Technically Implement AI Governance
1. What does Demographic Parity Difference (DPD) measure?
DPD = |P(Ŷ=1|A=0) - P(Ŷ=1|A=1)| — Difference in Positive Rates.
2. Which Python library provides MetricFrame for group fairness metrics? 2 pts
fairlearn.metrics.MetricFrame — Standard for Fairness Evaluation.
3. Why can Demographic Parity and Equalized Odds not be fulfilled simultaneously?

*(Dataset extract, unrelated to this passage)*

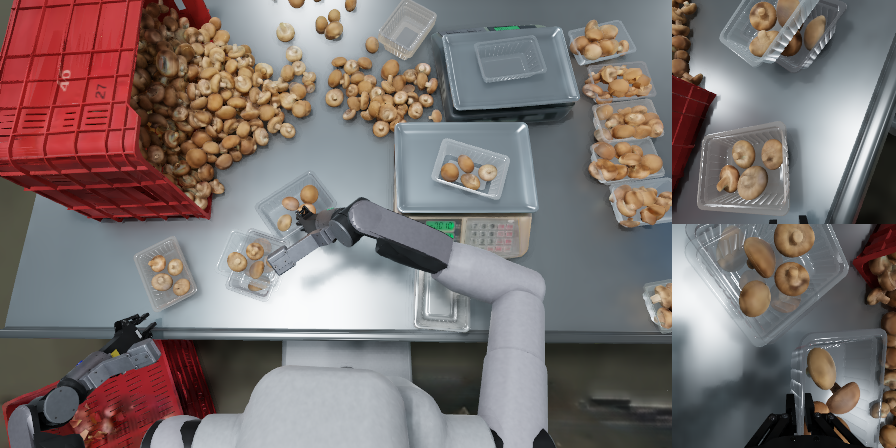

Chouldechova 2017: Fairness definitions are mathematically incompatible with unequal base rates.
4. What does SHAP compute for a single prediction?
SHAP explains A prediction — why did the model decide exactly that?
5. When is LIME better than SHAP?
LIME = Local Interpretable Model-agnostic Explanations. Works with any model.
6. A model card contains for a high-risk credit model: Fairness metrics show DPD=0.07. What does this mean? 2 pts
EU AI Act: DPD < 0.05 is recommended as a threshold. 0.07 = Review, not immediate stop.
7. What is logged according to EU AI Act Art. 12 — and what is NOT logged?
Art. 12 + GDPR: Audit trail yes, but no direct PII logging. Hash instead of raw data.
8. Which tool is used for data drift detection in production operations?
Evidently AI — Standard tool for drift detection and model monitoring in production.
9. What does MLflow track in the context of AI governance?
MLflow = Experiment-Tracking + Audit-Trail. Log fairness metrics as mlflow.log_metrics().
10. What does EU AI Act Annex IV (Technical Documentation) prescribe for high-risk systems? 2 pts
Annex IV defines 8 mandatory sections. Must be available before market launch.
11. How often must the Technical Documentation be updated according to Art. 11?
Art. 11: Documentation must be kept up to date — with every model version.
12. A credit model shows a TPR of 0.68 for applicants < 25 years compared to 0.91 overall. What is the correct response?
Systematic underperformance for a group = Bias. Root cause first, then mitigation.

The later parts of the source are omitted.